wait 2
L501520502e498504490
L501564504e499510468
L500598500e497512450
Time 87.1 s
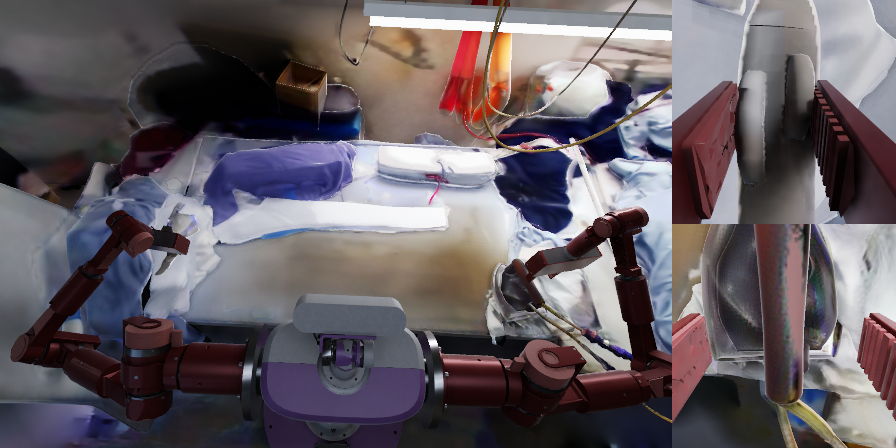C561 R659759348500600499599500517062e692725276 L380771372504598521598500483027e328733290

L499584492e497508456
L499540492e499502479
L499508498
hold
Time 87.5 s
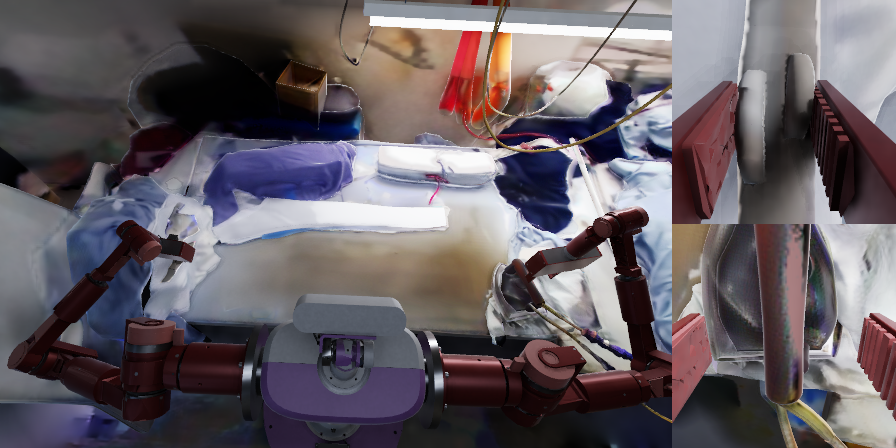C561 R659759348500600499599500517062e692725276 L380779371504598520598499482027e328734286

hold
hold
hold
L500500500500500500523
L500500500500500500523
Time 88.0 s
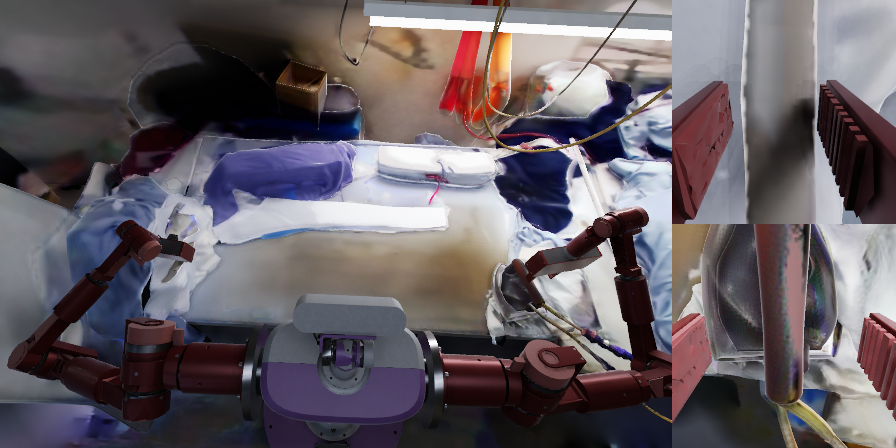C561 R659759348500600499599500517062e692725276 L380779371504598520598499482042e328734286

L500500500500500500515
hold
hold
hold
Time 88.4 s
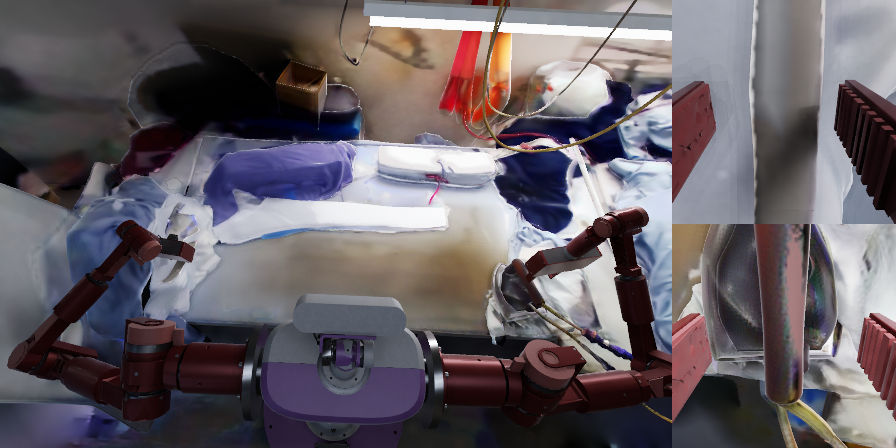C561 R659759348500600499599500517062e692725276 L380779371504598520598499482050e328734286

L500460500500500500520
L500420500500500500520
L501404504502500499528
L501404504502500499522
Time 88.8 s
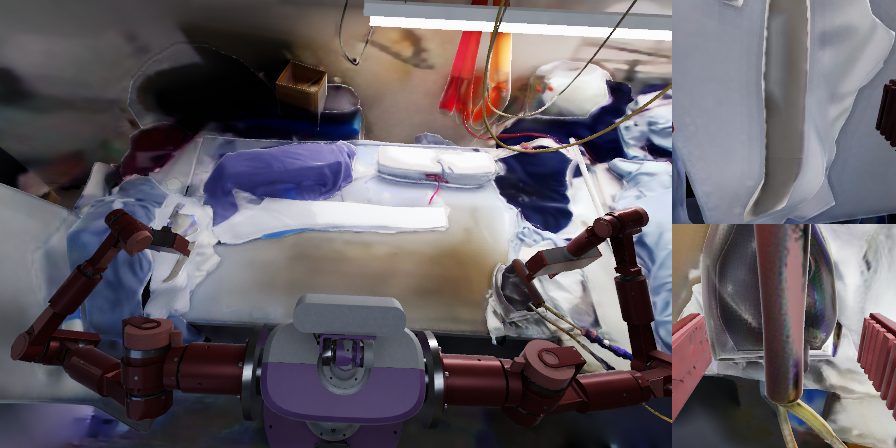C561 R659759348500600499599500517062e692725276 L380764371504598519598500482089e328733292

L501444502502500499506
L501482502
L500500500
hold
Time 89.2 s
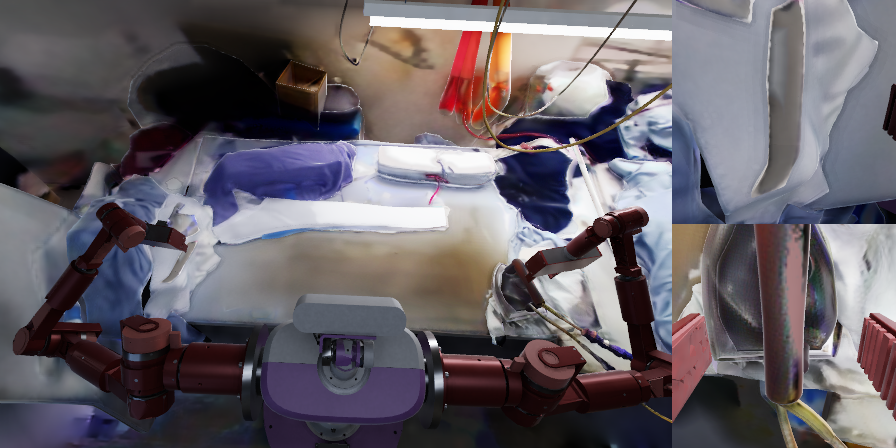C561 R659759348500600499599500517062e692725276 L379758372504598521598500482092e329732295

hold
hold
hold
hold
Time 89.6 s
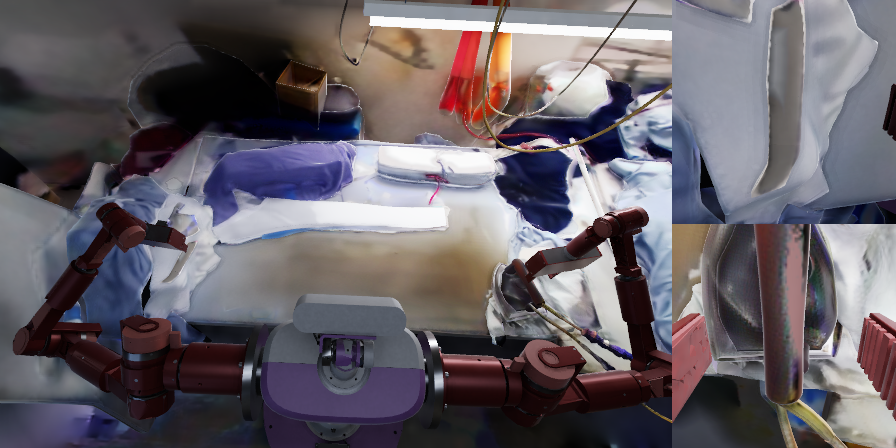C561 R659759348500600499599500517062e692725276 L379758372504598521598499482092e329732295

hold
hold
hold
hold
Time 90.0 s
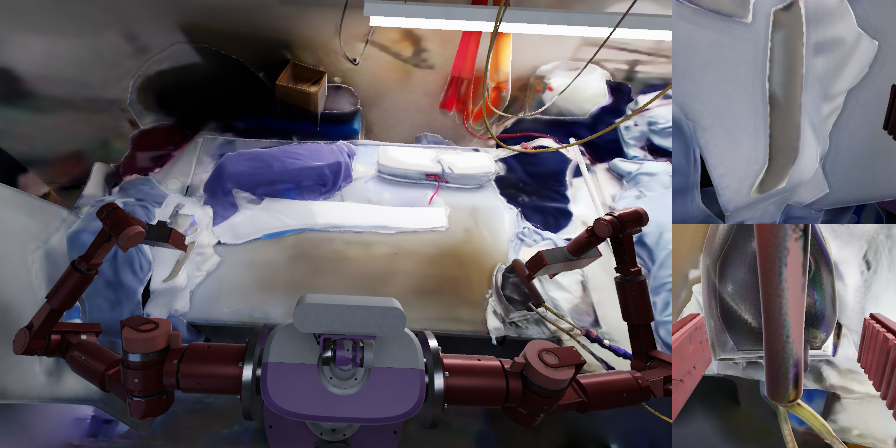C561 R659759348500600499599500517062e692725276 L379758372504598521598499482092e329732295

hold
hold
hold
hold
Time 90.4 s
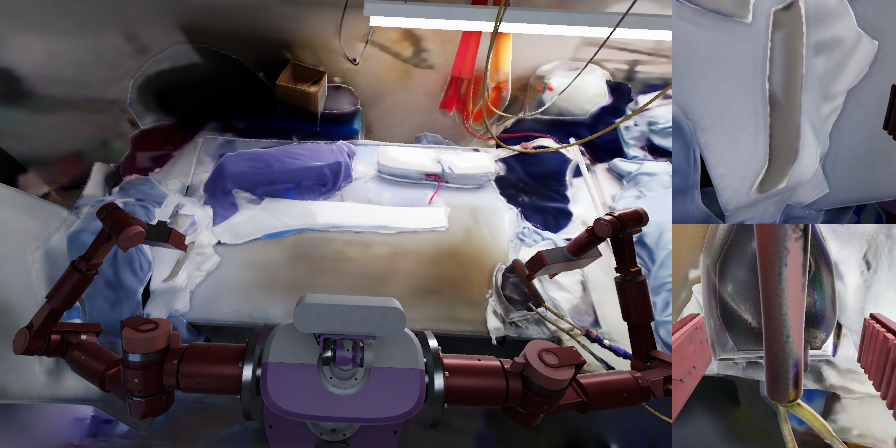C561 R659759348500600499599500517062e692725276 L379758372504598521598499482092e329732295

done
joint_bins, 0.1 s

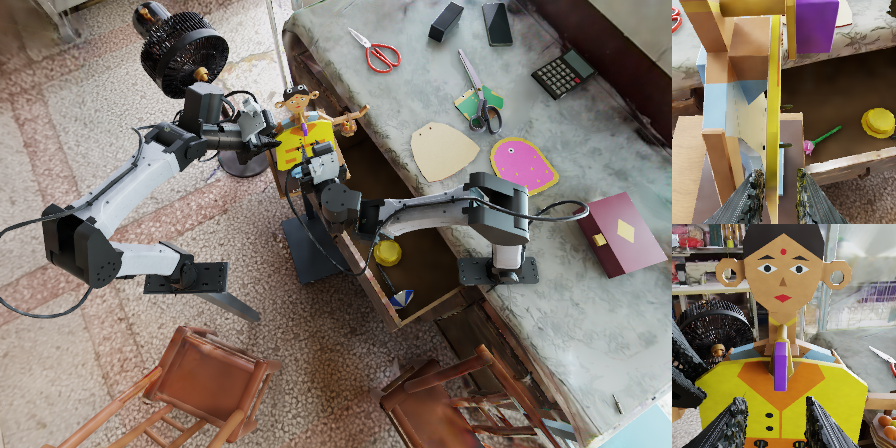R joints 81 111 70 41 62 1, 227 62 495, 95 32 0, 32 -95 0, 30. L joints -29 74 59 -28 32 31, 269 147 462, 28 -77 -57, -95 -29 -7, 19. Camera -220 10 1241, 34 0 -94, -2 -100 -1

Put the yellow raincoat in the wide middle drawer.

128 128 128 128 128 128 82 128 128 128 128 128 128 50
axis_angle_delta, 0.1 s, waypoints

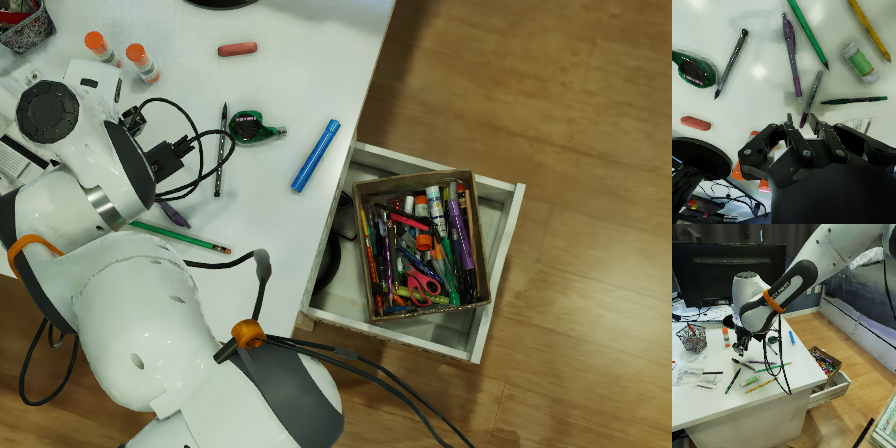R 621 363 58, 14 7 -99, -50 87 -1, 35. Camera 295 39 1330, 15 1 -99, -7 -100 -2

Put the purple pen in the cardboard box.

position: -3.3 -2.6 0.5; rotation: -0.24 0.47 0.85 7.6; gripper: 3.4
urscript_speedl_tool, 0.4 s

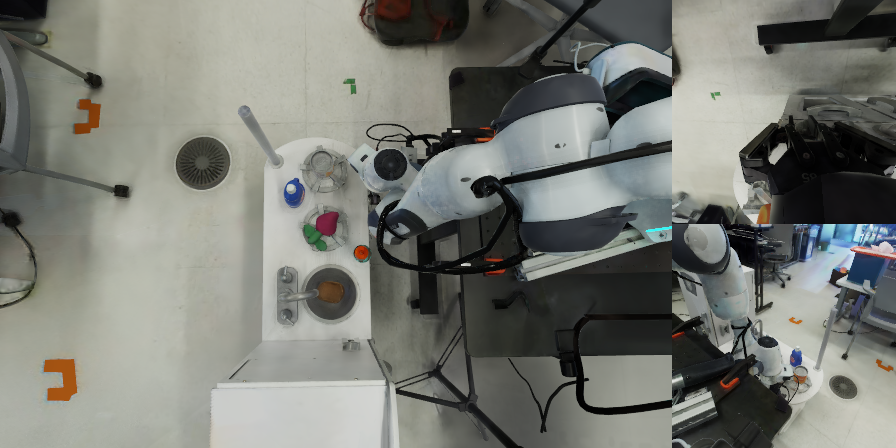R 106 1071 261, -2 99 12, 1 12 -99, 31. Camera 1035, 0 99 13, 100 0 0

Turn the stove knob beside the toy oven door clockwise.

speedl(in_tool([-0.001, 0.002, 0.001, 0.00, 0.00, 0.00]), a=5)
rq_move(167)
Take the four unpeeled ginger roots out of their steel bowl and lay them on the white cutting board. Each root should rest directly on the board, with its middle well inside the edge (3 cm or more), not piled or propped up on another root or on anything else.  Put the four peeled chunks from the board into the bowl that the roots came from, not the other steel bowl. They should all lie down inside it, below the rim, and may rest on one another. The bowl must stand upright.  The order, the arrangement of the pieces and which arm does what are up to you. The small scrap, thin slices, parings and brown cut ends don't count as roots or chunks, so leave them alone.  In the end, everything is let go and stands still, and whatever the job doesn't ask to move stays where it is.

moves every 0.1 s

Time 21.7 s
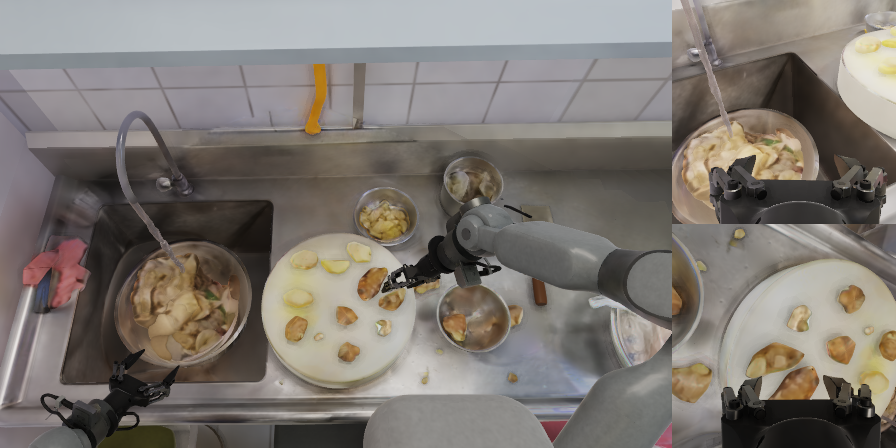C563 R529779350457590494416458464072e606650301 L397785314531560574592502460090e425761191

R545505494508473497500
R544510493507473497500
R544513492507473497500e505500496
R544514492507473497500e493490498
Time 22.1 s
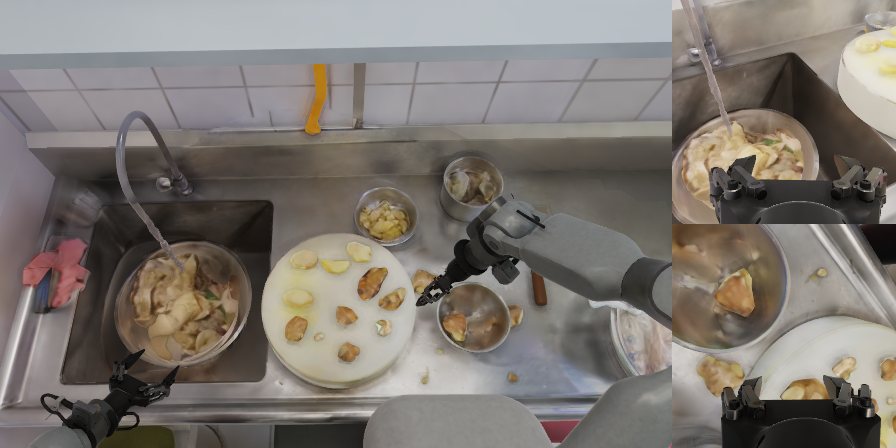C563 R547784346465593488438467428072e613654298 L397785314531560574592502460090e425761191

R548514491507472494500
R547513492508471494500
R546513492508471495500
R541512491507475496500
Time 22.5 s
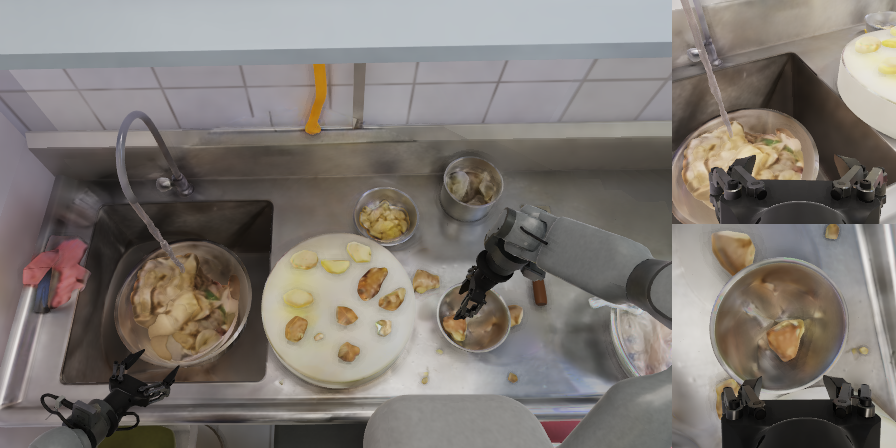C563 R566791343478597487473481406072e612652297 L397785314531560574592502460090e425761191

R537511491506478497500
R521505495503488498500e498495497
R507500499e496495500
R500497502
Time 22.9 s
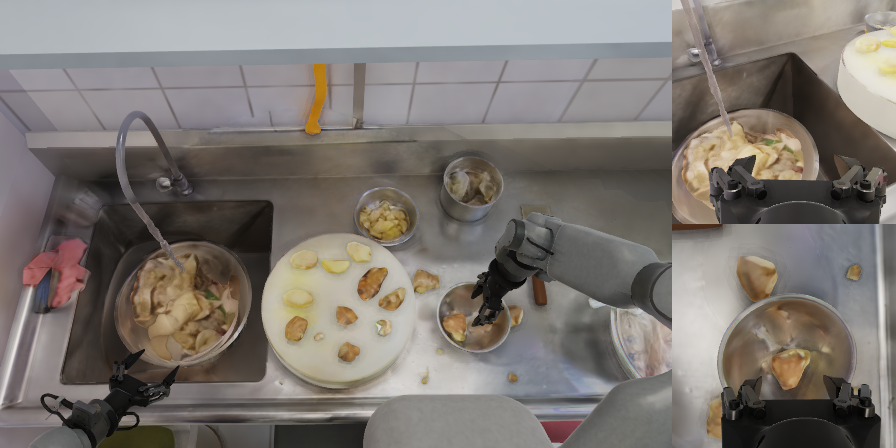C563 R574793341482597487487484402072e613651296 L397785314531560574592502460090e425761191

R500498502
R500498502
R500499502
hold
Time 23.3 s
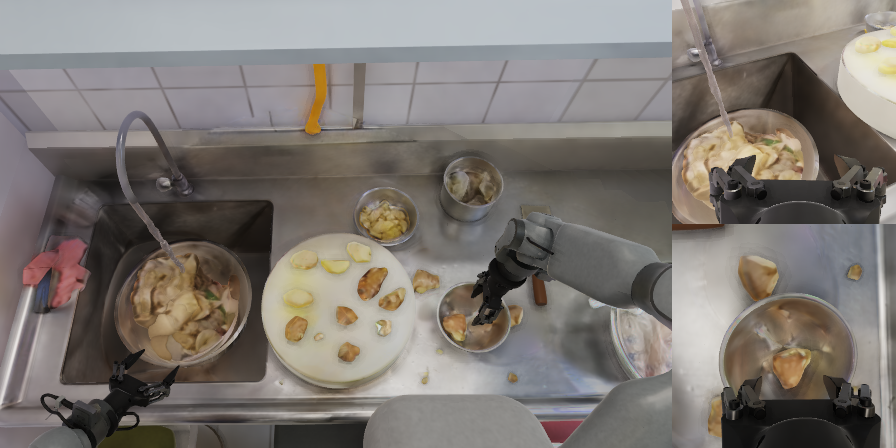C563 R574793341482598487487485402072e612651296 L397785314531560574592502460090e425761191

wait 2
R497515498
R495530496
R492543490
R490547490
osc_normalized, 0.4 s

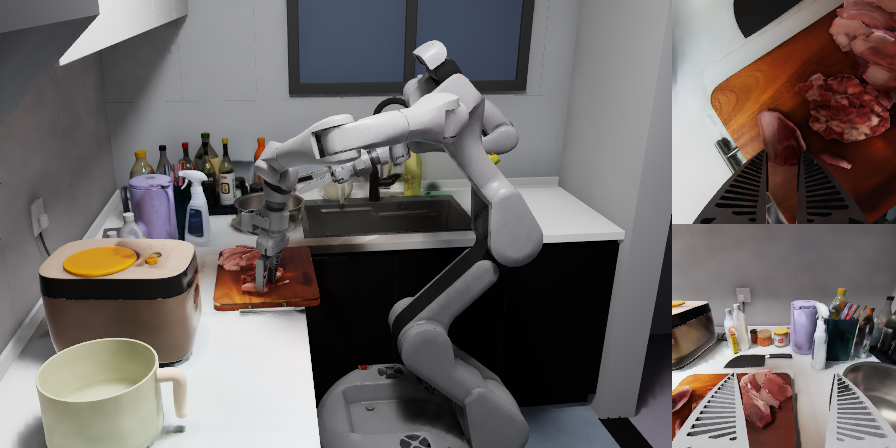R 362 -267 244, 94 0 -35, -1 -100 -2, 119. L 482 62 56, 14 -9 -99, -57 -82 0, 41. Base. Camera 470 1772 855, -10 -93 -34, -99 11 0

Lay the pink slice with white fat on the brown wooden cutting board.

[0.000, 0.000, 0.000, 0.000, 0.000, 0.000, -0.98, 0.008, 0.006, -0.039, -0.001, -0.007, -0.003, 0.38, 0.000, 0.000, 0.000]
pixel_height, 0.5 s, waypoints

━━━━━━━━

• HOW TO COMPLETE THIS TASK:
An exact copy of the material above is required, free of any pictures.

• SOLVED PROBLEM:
wait 2
L501520502e498504490
L501564504e499510468
L500598500e497512450
Time 87.1 s
C561 R659759348500600499599500517062e692725276 L380771372504598521598500483027e328733290

L499584492e497508456
L499540492e499502479
L499508498
hold
Time 87.5 s
C561 R659759348500600499599500517062e692725276 L380779371504598520598499482027e328734286

hold
hold
hold
L500500500500500500523
L500500500500500500523
Time 88.0 s
C561 R659759348500600499599500517062e692725276 L380779371504598520598499482042e328734286

L500500500500500500515
hold
hold
hold
Time 88.4 s
C561 R659759348500600499599500517062e692725276 L380779371504598520598499482050e328734286

L500460500500500500520
L500420500500500500520
L501404504502500499528
L501404504502500499522
Time 88.8 s
C561 R659759348500600499599500517062e692725276 L380764371504598519598500482089e328733292

L501444502502500499506
L501482502
L500500500
hold
Time 89.2 s
C561 R659759348500600499599500517062e692725276 L379758372504598521598500482092e329732295

hold
hold
hold
hold
Time 89.6 s
C561 R659759348500600499599500517062e692725276 L379758372504598521598499482092e329732295

hold
hold
hold
hold
Time 90.0 s
C561 R659759348500600499599500517062e692725276 L379758372504598521598499482092e329732295

hold
hold
hold
hold
Time 90.4 s
C561 R659759348500600499599500517062e692725276 L379758372504598521598499482092e329732295

done
joint_bins, 0.1 s

R joints 81 111 70 41 62 1, 227 62 495, 95 32 0, 32 -95 0, 30. L joints -29 74 59 -28 32 31, 269 147 462, 28 -77 -57, -95 -29 -7, 19. Camera -220 10 1241, 34 0 -94, -2 -100 -1

Put the yellow raincoat in the wide middle drawer.

128 128 128 128 128 128 82 128 128 128 128 128 128 50
axis_angle_delta, 0.1 s, waypoints

R 621 363 58, 14 7 -99, -50 87 -1, 35. Camera 295 39 1330, 15 1 -99, -7 -100 -2

Put the purple pen in the cardboard box.

position: -3.3 -2.6 0.5; rotation: -0.24 0.47 0.85 7.6; gripper: 3.4
urscript_speedl_tool, 0.4 s

R 106 1071 261, -2 99 12, 1 12 -99, 31. Camera 1035, 0 99 13, 100 0 0

Turn the stove knob beside the toy oven door clockwise.

speedl(in_tool([-0.001, 0.002, 0.001, 0.00, 0.00, 0.00]), a=5)
rq_move(167)
Take the four unpeeled ginger roots out of their steel bowl and lay them on the white cutting board. Each root should rest directly on the board, with its middle well inside the edge (3 cm or more), not piled or propped up on another root or on anything else.  Put the four peeled chunks from the board into the bowl that the roots came from, not the other steel bowl. They should all lie down inside it, below the rim, and may rest on one another. The bowl must stand upright.  The order, the arrangement of the pieces and which arm does what are up to you. The small scrap, thin slices, parings and brown cut ends don't count as roots or chunks, so leave them alone.  In the end, everything is let go and stands still, and whatever the job doesn't ask to move stays where it is.

moves every 0.1 s

Time 21.7 s
C563 R529779350457590494416458464072e606650301 L397785314531560574592502460090e425761191

R545505494508473497500
R544510493507473497500
R544513492507473497500e505500496
R544514492507473497500e493490498
Time 22.1 s
C563 R547784346465593488438467428072e613654298 L397785314531560574592502460090e425761191

R548514491507472494500
R547513492508471494500
R546513492508471495500
R541512491507475496500
Time 22.5 s
C563 R566791343478597487473481406072e612652297 L397785314531560574592502460090e425761191

R537511491506478497500
R521505495503488498500e498495497
R507500499e496495500
R500497502
Time 22.9 s
C563 R574793341482597487487484402072e613651296 L397785314531560574592502460090e425761191

R500498502
R500498502
R500499502
hold
Time 23.3 s
C563 R574793341482598487487485402072e612651296 L397785314531560574592502460090e425761191

wait 2
R497515498
R495530496
R492543490
R490547490
osc_normalized, 0.4 s

R 362 -267 244, 94 0 -35, -1 -100 -2, 119. L 482 62 56, 14 -9 -99, -57 -82 0, 41. Base. Camera 470 1772 855, -10 -93 -34, -99 11 0

Lay the pink slice with white fat on the brown wooden cutting board.

[0.000, 0.000, 0.000, 0.000, 0.000, 0.000, -0.98, 0.008, 0.006, -0.039, -0.001, -0.007, -0.003, 0.38, 0.000, 0.000, 0.000]
pixel_height, 0.5 s, waypoints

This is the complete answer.